The nurse cares for a client after extensive abdominal surgery. The client develops an infection that is treated with IV gentamicin. After 4 days of treatment, the client develops oliguria, and laboratory results indicate azotemia. The client is diagnosed with acute tubular necrosis and transferred to the ICU. The client is hemodynamically stable. Which dialysis method would be most appropriate for the client? a. Hemodialysis b. Peritoneal dialysis c. Continuous arteriovenous hemofiltration (CAVH) d. Continuous venovenous hemofiltration (CVVH)

a. Hemodialysis Rationale: The client is hemodynamically stable and hemodialysis would be most appropriate. Hemodialysis is used for clients who are acutely ill and require short-term dialysis for days to weeks until kidney function resumes and for clients with advanced chronic kidney disease (CKD) and end-stage kidney disease (ESKD) who require long-term or permanent renal replacement therapy.

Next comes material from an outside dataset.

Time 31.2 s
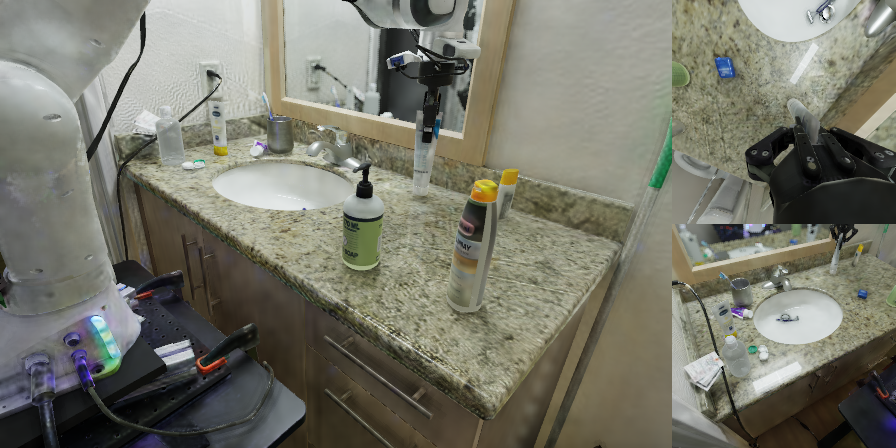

Peritoneal dialysis (PD) may be the treatment of choice for clients with renal failure who are unable or unwilling to undergo hemodialysis or kidney transplantation. CAVH and CVVH are used for client who are hemodynamically unstable.

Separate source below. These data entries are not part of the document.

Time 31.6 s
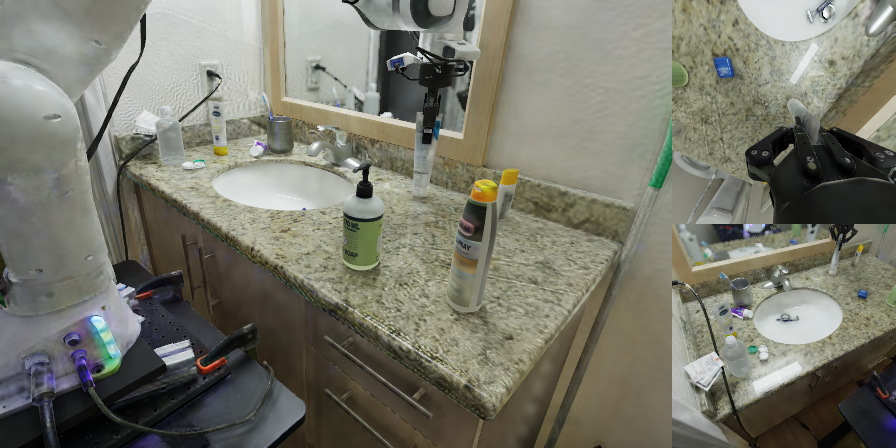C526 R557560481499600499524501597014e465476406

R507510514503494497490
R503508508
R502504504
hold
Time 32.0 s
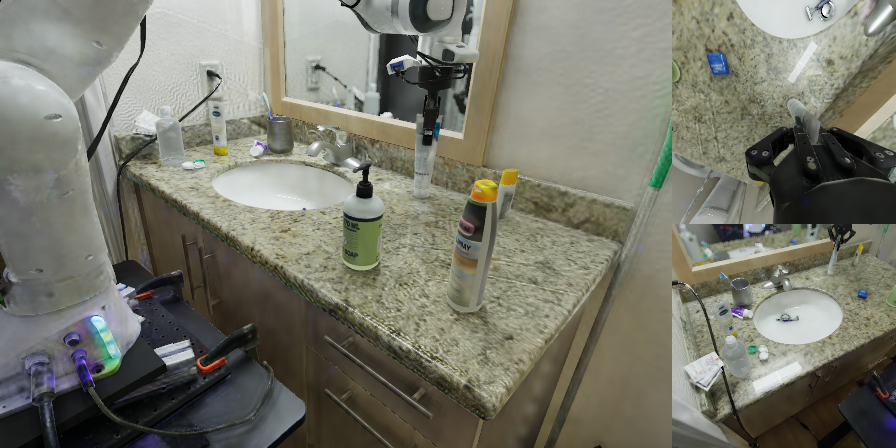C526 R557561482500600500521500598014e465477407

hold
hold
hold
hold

The nurse is reviewing a patient's laboratory results. What findings does the nurse assess that are consistent with acute glomerulonephritis? Select all that apply. a. Red blood cells in the urine b. Polyuria c. Proteinuria d. White cell casts in the urine e. Hemoglobin of 12.8 g/dL

a. Red blood cells in the urine c. Proteinuria d. White cell casts in the urine Rationale: The primary presenting features of an acute glomerular inflammation are hematuria, edema, azotemia (an abnormal concentration of nitrogenous wastes in the blood), and proteinuria (excess protein in the urine) (Porth & Matfin, 2009). The urine may appear cola colored because of red blood cells (RBCs) and protein plugs or casts; RBC casts indicate glomerular injury.

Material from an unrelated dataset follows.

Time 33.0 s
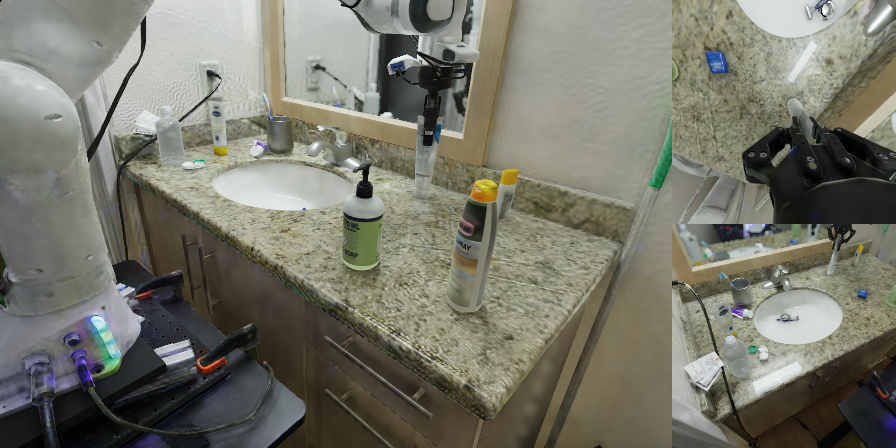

Because of difficulties with hemodialysis, peritoneal dialysis is initiated to treat a client's uremia. Which finding during this procedure signals a significant problem? a. Blood glucose level of 200 mg/dl b. White blood cell (WBC) count of 20,000/mm3 c. Potassium level of 3.5 mEq/L d. Hematocrit (HCT) of 35%

b. White blood cell (WBC) count of 20,000/mm3 Rationale: An increased WBC count indicates infection, probably resulting from peritonitis, which may have been caused by insertion of the peritoneal catheter into the peritoneal cavity. Peritonitis can cause the peritoneal membrane to lose its ability to filter solutes; therefore, peritoneal dialysis would no longer be a treatment option for this client. Hyperglycemia (evidenced by a blood glucose level of 200 mg/dl) occurs during peritoneal dialysis because of the high glucose content of the dialysate; it's readily treatable with sliding-scale insulin. A potassium level of 3.5 mEq/L can be treated by adding potassium to the dialysate solution. An HCT of 35% is lower than normal. However, in this client, the value isn't abnormally low because of the daily blood samplings. A lower HCT is common in clients with chronic renal failure because of the lack of erythropoietin.

Following a nephrectomy, which assessment finding is most important in determining nursing care for the client? a. Urine output of 35 to 40 mL/hour b. Pain of 3 out of 10, 1 hour after analgesic administration c. SpO2 at 90% with fine crackles in the lung bases d. Blood tinged drainage in Jackson-Pratt drainage tube

c. SpO2 at 90% with fine crackles in the lung bases Rationale: The Risk for Ineffective Breathing Pattern is often a challenge in caring for clients postnephrectomy due to location of incision. Nursing interventions should be directed to improve and maintain SpO2 levels at 90% or greater and keep lungs clear of adventitious sounds. Intake and output is monitored to maintain a urine output of greater than 30 mL/hour. Pain control is important and should allow for movement, deep breathing, and rest. Blood-tinged drainage from the JP tube is expected in the initial postoperative period.